While you may want to keep a personal struggle secret from your manager, informing them on some level clears up any suspicions about why you are out of the office or seem distracted, and may make it easier to work out a solution if you need time away from the office. You don’t need to go into detail, but it’s best to give a general statement about the type of struggle you are going through and the amount of time you think it will take to resolve it. For example, if you are going through a divorce, you don’t need to divulge relationship details, financial situations, or living arrangements, but you can say that you are going through a divorce and you expect it to be resolved within the next six months. Be honest that you may be taking scheduled time off for appointments with lawyers and court dates. While you may not want to share this with your manager, it’s best to be upfront about a situation that may result in needing time away from work so that your manager can help make that run smoothly for you. Sometimes keeping things too private can create more stress in your life, so when possible, share a very general bit of information to take away any assumptions.

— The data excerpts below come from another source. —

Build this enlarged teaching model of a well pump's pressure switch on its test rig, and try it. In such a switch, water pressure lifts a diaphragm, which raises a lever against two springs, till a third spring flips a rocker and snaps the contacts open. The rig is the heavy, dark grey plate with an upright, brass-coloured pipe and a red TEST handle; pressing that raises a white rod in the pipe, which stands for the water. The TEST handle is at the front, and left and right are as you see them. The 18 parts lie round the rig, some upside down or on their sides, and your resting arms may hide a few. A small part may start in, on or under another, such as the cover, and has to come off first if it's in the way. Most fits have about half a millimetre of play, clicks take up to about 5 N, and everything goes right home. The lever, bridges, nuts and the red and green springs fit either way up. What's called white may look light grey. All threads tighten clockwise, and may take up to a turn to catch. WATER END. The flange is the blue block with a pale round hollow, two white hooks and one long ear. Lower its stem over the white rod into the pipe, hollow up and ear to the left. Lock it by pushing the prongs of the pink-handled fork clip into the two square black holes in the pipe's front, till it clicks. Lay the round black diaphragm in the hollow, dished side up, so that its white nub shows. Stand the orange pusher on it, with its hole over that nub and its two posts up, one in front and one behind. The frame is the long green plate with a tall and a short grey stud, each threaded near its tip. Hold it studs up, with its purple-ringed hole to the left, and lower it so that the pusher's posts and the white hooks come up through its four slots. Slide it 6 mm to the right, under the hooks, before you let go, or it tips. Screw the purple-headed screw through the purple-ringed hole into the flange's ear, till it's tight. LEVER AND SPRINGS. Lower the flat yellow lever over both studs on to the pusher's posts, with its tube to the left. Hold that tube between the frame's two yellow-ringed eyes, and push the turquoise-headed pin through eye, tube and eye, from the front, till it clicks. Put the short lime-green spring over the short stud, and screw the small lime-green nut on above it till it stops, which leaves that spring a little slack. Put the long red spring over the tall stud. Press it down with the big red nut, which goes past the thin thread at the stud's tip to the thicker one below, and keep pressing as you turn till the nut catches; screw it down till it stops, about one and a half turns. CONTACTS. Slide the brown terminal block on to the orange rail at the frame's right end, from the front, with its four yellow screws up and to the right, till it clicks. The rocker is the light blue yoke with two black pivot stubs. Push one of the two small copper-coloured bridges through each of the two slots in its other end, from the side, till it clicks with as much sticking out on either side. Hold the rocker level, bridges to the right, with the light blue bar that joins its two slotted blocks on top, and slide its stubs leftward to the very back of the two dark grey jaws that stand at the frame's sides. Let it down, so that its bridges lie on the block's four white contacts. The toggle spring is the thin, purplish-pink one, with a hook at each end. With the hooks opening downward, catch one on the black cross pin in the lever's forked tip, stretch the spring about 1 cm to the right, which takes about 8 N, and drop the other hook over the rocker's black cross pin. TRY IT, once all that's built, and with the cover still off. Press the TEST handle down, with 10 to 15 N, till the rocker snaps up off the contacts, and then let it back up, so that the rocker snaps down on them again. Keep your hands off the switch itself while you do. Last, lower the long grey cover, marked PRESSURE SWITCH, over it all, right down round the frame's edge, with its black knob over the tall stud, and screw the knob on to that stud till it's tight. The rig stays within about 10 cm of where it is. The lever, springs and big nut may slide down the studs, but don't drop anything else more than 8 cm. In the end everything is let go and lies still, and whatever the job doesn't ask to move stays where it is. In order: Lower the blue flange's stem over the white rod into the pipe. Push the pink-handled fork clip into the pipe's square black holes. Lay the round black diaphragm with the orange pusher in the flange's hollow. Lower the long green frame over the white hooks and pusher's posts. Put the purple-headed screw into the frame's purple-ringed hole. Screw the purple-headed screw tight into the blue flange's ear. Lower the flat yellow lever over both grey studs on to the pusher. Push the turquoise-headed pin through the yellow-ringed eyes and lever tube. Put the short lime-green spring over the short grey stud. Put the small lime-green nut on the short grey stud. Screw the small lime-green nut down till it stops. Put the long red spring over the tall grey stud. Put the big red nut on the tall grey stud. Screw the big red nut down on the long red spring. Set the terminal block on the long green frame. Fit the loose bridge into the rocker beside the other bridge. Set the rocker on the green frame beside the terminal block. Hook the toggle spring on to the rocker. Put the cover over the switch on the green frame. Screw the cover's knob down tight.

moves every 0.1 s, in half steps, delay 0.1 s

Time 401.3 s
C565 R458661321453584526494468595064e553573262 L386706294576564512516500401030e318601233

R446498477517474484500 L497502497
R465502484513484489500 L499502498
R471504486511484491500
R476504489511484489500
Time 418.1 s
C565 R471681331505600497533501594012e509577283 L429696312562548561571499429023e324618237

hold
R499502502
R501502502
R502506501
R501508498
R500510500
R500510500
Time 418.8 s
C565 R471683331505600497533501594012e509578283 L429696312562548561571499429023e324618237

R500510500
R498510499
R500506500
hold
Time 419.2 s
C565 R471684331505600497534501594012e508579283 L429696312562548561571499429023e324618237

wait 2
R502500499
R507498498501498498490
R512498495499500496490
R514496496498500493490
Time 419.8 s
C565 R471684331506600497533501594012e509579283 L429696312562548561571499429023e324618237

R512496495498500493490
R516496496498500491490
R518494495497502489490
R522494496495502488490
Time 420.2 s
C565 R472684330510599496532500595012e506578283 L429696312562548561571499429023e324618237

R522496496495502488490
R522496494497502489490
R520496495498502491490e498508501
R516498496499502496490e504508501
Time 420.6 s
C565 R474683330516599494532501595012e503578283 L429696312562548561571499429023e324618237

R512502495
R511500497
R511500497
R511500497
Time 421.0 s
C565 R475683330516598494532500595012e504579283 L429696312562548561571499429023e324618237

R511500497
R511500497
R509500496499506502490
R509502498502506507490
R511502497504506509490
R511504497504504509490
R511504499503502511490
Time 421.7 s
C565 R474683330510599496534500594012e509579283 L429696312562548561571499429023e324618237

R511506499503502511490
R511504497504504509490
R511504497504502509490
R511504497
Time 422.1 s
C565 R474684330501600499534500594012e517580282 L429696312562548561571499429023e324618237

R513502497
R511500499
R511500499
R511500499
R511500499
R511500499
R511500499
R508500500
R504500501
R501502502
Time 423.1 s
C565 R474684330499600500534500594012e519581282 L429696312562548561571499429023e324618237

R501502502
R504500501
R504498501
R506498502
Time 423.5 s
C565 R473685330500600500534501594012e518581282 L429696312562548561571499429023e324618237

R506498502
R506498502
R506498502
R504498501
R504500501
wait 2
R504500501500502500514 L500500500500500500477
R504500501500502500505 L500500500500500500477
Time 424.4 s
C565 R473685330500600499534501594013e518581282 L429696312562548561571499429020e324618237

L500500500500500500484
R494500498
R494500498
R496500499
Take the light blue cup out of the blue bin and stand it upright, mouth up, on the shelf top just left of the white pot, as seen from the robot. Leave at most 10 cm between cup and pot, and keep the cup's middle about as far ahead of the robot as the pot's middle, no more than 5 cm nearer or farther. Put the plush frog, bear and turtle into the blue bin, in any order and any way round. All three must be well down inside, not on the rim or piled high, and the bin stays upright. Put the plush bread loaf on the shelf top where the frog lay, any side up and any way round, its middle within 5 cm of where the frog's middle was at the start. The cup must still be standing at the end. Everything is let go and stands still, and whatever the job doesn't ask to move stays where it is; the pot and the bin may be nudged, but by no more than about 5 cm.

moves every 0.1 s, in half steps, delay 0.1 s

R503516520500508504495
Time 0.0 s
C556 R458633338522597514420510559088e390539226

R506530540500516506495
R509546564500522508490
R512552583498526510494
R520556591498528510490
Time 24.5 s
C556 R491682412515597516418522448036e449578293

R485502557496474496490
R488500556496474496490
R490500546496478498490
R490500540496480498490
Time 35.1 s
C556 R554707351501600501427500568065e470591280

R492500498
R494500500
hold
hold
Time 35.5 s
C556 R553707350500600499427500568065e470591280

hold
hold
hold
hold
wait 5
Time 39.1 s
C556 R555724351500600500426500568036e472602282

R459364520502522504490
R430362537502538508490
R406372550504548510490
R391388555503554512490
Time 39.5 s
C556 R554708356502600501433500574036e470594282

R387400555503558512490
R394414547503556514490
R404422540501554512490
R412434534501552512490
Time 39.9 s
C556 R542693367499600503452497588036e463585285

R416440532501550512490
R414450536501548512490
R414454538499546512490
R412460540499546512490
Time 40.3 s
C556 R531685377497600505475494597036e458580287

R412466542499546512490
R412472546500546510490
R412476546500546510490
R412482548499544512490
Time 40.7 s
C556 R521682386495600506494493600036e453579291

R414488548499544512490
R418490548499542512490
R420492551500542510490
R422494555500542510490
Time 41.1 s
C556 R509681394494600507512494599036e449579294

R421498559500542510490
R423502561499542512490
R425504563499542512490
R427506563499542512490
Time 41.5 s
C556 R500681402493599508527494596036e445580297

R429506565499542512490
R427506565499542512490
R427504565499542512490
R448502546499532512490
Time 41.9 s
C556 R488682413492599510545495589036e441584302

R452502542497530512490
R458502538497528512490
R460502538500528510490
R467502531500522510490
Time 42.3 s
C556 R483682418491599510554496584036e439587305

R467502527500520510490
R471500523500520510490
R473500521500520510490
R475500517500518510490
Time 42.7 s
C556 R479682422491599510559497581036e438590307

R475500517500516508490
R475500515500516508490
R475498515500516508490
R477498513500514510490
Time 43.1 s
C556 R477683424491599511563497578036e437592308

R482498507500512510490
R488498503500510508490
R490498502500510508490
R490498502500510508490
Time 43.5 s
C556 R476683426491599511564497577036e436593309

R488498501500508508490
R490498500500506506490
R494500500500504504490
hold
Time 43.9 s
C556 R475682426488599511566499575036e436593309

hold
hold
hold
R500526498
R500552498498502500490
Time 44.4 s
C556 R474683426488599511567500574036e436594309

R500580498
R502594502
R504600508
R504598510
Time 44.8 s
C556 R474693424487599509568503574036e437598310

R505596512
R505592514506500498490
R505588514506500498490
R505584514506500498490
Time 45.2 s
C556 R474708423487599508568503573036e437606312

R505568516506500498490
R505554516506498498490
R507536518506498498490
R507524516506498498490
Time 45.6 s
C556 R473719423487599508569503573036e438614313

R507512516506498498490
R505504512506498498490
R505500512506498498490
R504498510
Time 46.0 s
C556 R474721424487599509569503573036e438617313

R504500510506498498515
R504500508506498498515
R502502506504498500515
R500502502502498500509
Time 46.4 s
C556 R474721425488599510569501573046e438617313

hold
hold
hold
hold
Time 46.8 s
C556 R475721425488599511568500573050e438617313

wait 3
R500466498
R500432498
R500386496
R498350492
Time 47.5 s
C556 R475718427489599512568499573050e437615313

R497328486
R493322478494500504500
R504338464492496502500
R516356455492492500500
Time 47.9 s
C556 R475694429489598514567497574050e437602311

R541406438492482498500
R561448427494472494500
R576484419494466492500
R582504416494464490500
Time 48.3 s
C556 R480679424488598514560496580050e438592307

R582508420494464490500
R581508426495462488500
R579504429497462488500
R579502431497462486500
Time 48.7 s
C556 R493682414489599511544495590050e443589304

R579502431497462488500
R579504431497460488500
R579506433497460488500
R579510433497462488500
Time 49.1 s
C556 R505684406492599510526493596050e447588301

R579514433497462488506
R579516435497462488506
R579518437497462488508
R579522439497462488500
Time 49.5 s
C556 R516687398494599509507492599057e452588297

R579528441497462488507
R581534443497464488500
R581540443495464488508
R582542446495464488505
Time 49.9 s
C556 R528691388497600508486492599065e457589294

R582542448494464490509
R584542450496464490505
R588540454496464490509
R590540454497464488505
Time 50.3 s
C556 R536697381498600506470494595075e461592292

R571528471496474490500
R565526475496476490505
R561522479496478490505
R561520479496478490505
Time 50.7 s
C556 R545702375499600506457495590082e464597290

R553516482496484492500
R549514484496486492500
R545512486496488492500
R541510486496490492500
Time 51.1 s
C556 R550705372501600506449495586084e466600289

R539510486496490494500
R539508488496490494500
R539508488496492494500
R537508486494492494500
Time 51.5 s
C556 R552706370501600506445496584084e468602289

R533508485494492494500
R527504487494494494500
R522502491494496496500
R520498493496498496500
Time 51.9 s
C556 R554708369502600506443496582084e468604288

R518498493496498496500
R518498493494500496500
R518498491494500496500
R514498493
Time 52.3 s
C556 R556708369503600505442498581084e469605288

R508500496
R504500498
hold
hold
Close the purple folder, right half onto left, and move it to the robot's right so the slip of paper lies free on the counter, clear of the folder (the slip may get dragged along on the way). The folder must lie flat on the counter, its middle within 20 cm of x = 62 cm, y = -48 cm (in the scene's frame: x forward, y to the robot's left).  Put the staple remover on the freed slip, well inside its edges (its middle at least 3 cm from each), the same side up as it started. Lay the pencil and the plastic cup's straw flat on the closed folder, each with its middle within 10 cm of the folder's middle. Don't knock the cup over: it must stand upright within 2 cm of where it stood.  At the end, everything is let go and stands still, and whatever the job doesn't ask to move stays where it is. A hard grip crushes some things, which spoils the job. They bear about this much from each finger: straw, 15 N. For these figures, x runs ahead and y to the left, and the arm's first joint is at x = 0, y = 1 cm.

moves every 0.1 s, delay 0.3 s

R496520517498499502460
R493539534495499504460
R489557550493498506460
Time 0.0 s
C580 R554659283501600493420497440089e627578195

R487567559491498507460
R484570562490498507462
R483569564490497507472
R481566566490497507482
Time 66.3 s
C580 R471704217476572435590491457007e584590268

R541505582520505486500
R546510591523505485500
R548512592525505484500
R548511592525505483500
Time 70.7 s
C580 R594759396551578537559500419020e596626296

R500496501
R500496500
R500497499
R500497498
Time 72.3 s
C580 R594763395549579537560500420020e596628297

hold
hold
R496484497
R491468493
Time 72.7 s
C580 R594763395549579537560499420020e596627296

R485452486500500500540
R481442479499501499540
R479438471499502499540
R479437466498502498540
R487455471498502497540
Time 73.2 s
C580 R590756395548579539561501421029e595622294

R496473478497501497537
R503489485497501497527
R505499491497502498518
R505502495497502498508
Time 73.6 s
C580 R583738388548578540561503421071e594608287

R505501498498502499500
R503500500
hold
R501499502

Hopefully, you’ve got at least one person at work that you consider a true friend, someone you spend time with outside of work and have developed trust with. If you feel comfortable, ask that person to go to lunch or meet up outside of work hours to share your situation. It can help to know you have a confidant at work that understands where you are coming from. For example, if you are struggling with caring for an aging parent it may be nice for you to have someone you see regularly that can lend you support and encouragement.
While your co-workers may enjoy working with you, they are typically not on board for serving as your support system nor are they interested in all the details of your life. It can make things awkward for others if you share too much personal information. People like boundaries. Co-workers may notice you are distracted or taking extra time away from work, if you want to squelch natural curiosity and the rumor mill, share a general statement like, “I’ve got some health screenings I need to have done in the next month.” Or say “I am working on solving challenges with my son’s learning abilities; I’ll be out for a few appointments.” You shouldn’t feel any pressure to give away any details, but if you are under personal stress, you may need to share something to give people some perspective on what you are managing.
In closing, make sure you consider your social media profile and how that information may get shared with co-workers. With privacy settings changing and comments being shared among multiple lines of connections, it’s possible something you’ve tried to keep private from work could be shared inadvertently. If you want to keep something private, its best to keep it off social networks, no matter how private you think your account settings are.